SEC Sanctions Checkered Brokerage & Exec

WASHINGTON (CN) – The SEC on Tuesday revoked the registration of a frequently fined Toronto brokerage and charged its president – also a frequent flyer – with failing to prevent market manipulation.
     The SEC filed a cease-and-desist order against Biremis Corp., Peter Beck and Charles Kim.
     Both Biremis and Beck, 57, the company president, have a checkered history, according to the SEC order.
     This is the first disciplinary charge against Kim, the vice president.
     Beck and Kim agreed to pay a total of $500,000, to be permanently barred from the U.S. securities industry and to have the company’s registration revoked, the SEC said.
     The SEC claims the defendants failed to supervise day traders who used Biremis’ order management system to manipulate the market through “layering.”

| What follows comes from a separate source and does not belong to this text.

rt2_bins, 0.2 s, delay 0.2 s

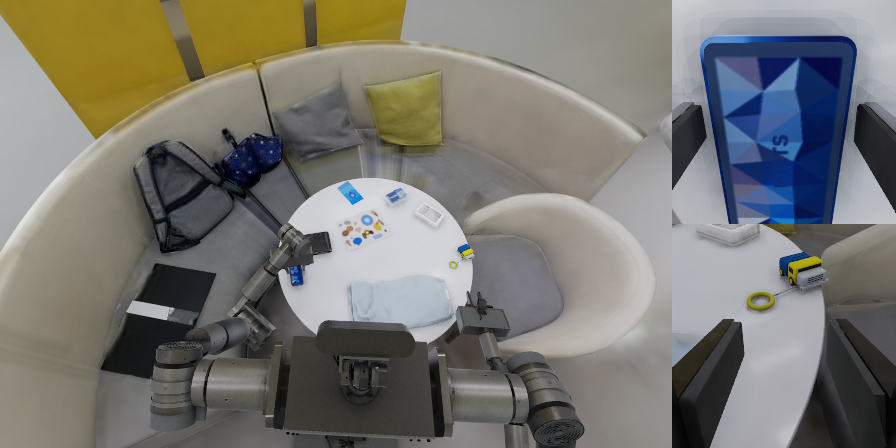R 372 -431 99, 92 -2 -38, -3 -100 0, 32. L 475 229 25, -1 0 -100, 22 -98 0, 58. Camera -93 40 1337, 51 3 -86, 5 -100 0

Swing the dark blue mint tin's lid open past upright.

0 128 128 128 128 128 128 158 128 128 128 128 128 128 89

     “In layering, a trader places orders with no intention of having them executed but rather to trick others into buying or selling a stock at an artificial price driven by the orders, which the trader later cancels,” the SEC said in a statement. “The SEC’s investigation found that Biremis – whose worldwide day trading business enabled up to 5,000 traders on as many 200 trading floors in 30 countries to gain access to U.S. markets – failed to address repeated instances of layering by many of the overseas day traders using its system. The firm’s co-founders Peter Beck and Charles Kim ignored repeated red flags indicating that overseas traders were engaging in layering manipulations. Biremis served as the broker-dealer for an affiliated Canadian day trading firm, Swift Trade Inc.”
     It’s not the first time around for Biremis and Beck, according to the SEC’s 21-page cease-and-desist order: “In 2008, 2010 and 2011, FINRA fined Biremis $5,000, $20,000 and $25,000 respectively (and censured it in 2010 and 2011) for failing to properly transmit order data to FINRA’s Order Audit Trail System (‘OATS’). In 2010, Nasdaq censured Biremis and fined it $10,000 for supervisory deficiencies concerning the prevention of erroneous orders and transactions. Also in 2010, FINRA censured Biremis and fined it $50,000 for failing to establish, maintain and enforce supervisory procedures which would have prevented it from employing for over a year and a half a Controller who was statutorily disqualified from the securities industry as a result of a Canadian criminal conviction for embezzlement. In 2011, the United Kingdom Financial Services Authority found Biremis affiliate Swift Trade, Inc. to have committed market abuse through layering on the London Stock Exchange and fined it GBP 8 million. In 2012, the Ontario Securities Commission (‘OSC’) found Biremis, Swift Trade, Inc. and four other securities businesses affiliated with Biremis, Beck or Beck’s family trust jointly and severally liable for financial management deficiencies, trade review deficiencies, books and records violations, and non-compliance with dealer registration requirements under the Ontario Securities Act. The OSC also barred Biremis and Swift Trade from trading or acquiring securities in Ontario for six years.”
     Beck’s history does not look much better, according to the cease-and-desist order: “In 2002, NASD censured Beck, suspended him for 30 days, and fined him $101,000 for placing ‘wash’ trades in the over-the-counter equities market in violation of NASD rules and Exchange Act Section 10(b) and Rule 10b-5 thereunder. In 2010, FINRA fined Beck $10,000 and suspended him for six weeks for failing to establish, maintain and enforce supervisory procedures which would have prevented Biremis from employing for over a year and a half a Controller who was statutorily disqualified from the securities industry as a result of a Canadian criminal conviction for embezzlement. In 2009, the OSC reprimanded Beck and ordered him to pay $20,000 in costs for his acknowledgement that his non-willful lack of disclosure in OSC testimony about the beneficial ownership and effective control of Barka Co. Limited – then Swift Trade’s largest customer – resulted in the OSC being misled about the actual beneficial ownership and effective control of Barka. In 2012 the OSC reprimanded Beck, barred him for two years from acting as an officer or director of a registrant, and found him jointly and severally liable with Biremis, Swift Trade, Inc. and four other securities businesses affiliated with Biremis, Beck or Beck’s family trust for CAD 400,000 as a consequence of failing to supervise adequately his Chief Compliance Officer and authorizing, permitting or acquiescing in his securities-related companies’ non-compliance with Ontario securities law.”
     Biremis also failed to file and suspicious activity reports, the SEC said.
     Beck and Kim each agreed to pay $250,000, but neither had to admit they did anything wrong.